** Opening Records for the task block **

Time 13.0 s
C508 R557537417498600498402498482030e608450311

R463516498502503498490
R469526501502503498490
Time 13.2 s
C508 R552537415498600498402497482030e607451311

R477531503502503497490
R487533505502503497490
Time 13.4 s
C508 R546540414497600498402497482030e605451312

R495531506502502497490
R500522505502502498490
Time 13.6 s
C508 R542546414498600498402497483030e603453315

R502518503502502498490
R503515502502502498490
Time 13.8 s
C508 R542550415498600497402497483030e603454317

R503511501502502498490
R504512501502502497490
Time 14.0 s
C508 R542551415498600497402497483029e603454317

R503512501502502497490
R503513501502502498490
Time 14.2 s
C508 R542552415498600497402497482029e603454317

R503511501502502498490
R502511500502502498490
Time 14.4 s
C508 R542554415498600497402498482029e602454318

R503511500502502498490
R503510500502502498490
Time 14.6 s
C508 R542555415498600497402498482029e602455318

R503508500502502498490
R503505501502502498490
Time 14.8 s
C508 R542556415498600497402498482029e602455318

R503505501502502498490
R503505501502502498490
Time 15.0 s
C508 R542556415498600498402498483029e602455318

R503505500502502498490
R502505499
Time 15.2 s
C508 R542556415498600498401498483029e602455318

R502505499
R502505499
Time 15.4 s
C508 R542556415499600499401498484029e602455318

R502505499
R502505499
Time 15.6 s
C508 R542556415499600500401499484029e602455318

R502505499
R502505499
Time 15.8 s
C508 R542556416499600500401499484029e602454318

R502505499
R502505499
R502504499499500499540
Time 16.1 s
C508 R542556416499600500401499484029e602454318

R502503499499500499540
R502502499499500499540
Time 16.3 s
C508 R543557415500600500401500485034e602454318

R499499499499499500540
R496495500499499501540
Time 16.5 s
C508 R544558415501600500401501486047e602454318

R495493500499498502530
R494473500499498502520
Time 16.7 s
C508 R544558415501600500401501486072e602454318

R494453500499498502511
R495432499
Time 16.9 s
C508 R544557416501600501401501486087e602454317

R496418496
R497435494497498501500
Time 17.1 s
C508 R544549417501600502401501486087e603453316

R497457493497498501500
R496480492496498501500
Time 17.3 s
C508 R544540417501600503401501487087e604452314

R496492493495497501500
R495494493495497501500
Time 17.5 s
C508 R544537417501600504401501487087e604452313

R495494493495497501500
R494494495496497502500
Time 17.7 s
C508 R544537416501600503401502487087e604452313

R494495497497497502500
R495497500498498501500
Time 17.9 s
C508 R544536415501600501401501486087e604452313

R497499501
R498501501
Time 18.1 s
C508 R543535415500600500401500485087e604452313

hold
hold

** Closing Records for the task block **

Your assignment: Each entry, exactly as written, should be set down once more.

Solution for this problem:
Time 13.0 s
C508 R557537417498600498402498482030e608450311

R463516498502503498490
R469526501502503498490
Time 13.2 s
C508 R552537415498600498402497482030e607451311

R477531503502503497490
R487533505502503497490
Time 13.4 s
C508 R546540414497600498402497482030e605451312

R495531506502502497490
R500522505502502498490
Time 13.6 s
C508 R542546414498600498402497483030e603453315

R502518503502502498490
R503515502502502498490
Time 13.8 s
C508 R542550415498600497402497483030e603454317

R503511501502502498490
R504512501502502497490
Time 14.0 s
C508 R542551415498600497402497483029e603454317

R503512501502502497490
R503513501502502498490
Time 14.2 s
C508 R542552415498600497402497482029e603454317

R503511501502502498490
R502511500502502498490
Time 14.4 s
C508 R542554415498600497402498482029e602454318

R503511500502502498490
R503510500502502498490
Time 14.6 s
C508 R542555415498600497402498482029e602455318

R503508500502502498490
R503505501502502498490
Time 14.8 s
C508 R542556415498600497402498482029e602455318

R503505501502502498490
R503505501502502498490
Time 15.0 s
C508 R542556415498600498402498483029e602455318

R503505500502502498490
R502505499
Time 15.2 s
C508 R542556415498600498401498483029e602455318

R502505499
R502505499
Time 15.4 s
C508 R542556415499600499401498484029e602455318

R502505499
R502505499
Time 15.6 s
C508 R542556415499600500401499484029e602455318

R502505499
R502505499
Time 15.8 s
C508 R542556416499600500401499484029e602454318

R502505499
R502505499
R502504499499500499540
Time 16.1 s
C508 R542556416499600500401499484029e602454318

R502503499499500499540
R502502499499500499540
Time 16.3 s
C508 R543557415500600500401500485034e602454318

R499499499499499500540
R496495500499499501540
Time 16.5 s
C508 R544558415501600500401501486047e602454318

R495493500499498502530
R494473500499498502520
Time 16.7 s
C508 R544558415501600500401501486072e602454318

R494453500499498502511
R495432499
Time 16.9 s
C508 R544557416501600501401501486087e602454317

R496418496
R497435494497498501500
Time 17.1 s
C508 R544549417501600502401501486087e603453316

R497457493497498501500
R496480492496498501500
Time 17.3 s
C508 R544540417501600503401501487087e604452314

R496492493495497501500
R495494493495497501500
Time 17.5 s
C508 R544537417501600504401501487087e604452313

R495494493495497501500
R494494495496497502500
Time 17.7 s
C508 R544537416501600503401502487087e604452313

R494495497497497502500
R495497500498498501500
Time 17.9 s
C508 R544536415501600501401501486087e604452313

R497499501
R498501501
Time 18.1 s
C508 R543535415500600500401500485087e604452313

hold
hold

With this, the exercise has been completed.